I shrugged my shoulders and said, “Let’s not talk about it. Another guy beat my time.”
I felt Bertha Cool’s eyes staring at me. Kleinsmidt said, “Who’s the guy this time?”
“Man by the name of Hazen.”
“The one who identified the stiff?”
“That’s him.”
“He didn’t look like such a lady’s man to me.”
I said, “I made the same mistake, Lieutenant.”
He said, “I think I’ll do a little checking on that, Lam.”
“Go ahead,” I told him. “I can give you the name of the man who runs the gasoline station where we rented a cabin.”
“What does he know about it?”
“He told me this morning that he heard my wife and the other-man drive away in the night.”
Kleinsmidt said, “Too bad. I don’t think you’re looking well. You need a good rest. We have the best climate in the west right here in Las Vegas. We’d hate to have you leave us again unexpectedly. I’m going to make arrangements to see that you don’t.”

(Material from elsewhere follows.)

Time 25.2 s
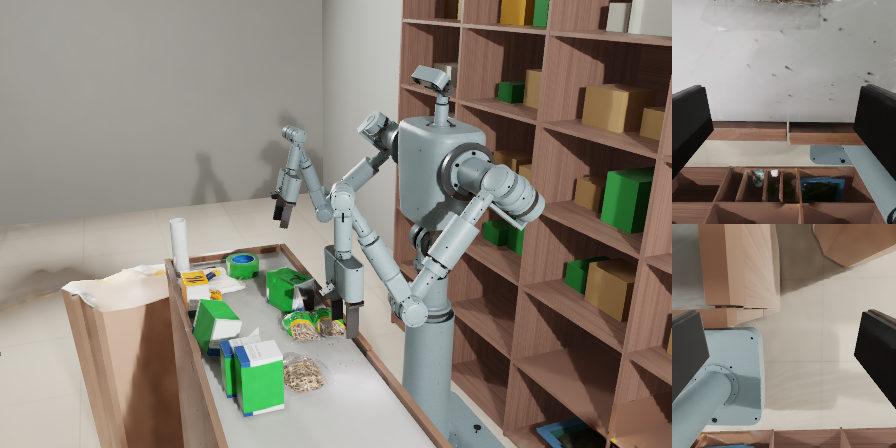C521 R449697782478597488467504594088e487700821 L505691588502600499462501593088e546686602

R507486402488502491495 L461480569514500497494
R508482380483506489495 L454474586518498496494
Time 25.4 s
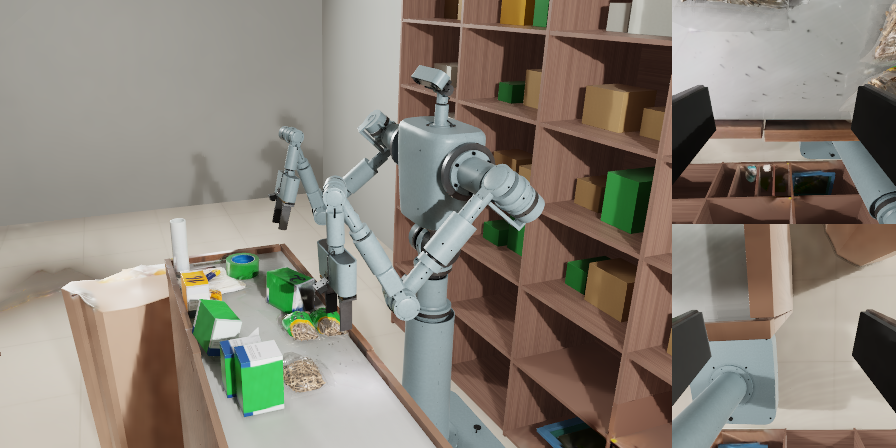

I said, “Well, don’t be in a hurry about it. Here’s something for you to run down first.”
“What?”
“Remember Paul Endicott, Whitewell’s right-hand man?”
“Naturally.”
“I don’t know whether you heard Whitewell say so, but was going to give his son a partnership interest when he got married. You know, the income-tax people get funny ideas about those things. When the new partnership was organized, they’d want an audit of the books, even if Whitewell didn’t.”
I saw Kleinsmidt’s eyes showing interest.
“Keep right on,” he said.
I said, “I wouldn’t know, but if I wanted to make a bet, it would be that an audit of Whitewell’s books would show the real reason Endicott didn’t want the marriage to go through. That’s why he got Helen Framley to write a letter to Corla Burke that would make her think the marriage couldn’t go through.”
“What was in the letter?” Kleinsmidt asked.
“I wouldn’t know exactly, but it seems that Corla Burke’s father walked out and left the family when she was about fifteen. I wouldn’t want to be quoted, but I think the letter told her that her father had been arrested and was serving time in a penitentiary. Naturally, Corla wouldn’t have gone ahead with the marriage under those circumstances. She wouldn’t have thought it was fair to Philip.”